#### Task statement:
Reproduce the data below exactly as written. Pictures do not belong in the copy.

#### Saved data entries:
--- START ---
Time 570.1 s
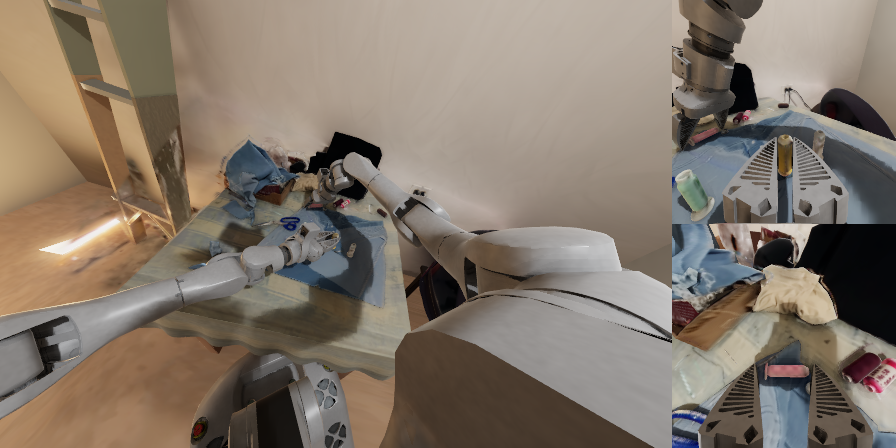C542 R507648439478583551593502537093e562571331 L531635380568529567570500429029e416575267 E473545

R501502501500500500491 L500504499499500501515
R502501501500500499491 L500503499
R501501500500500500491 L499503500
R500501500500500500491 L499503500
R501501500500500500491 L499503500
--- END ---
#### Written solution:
Time 570.1 s
C542 R507648439478583551593502537093e562571331 L531635380568529567570500429029e416575267 E473545

R501502501500500500491 L500504499499500501515
R502501501500500499491 L500503499
R501501500500500500491 L499503500
R500501500500500500491 L499503500
R501501500500500500491 L499503500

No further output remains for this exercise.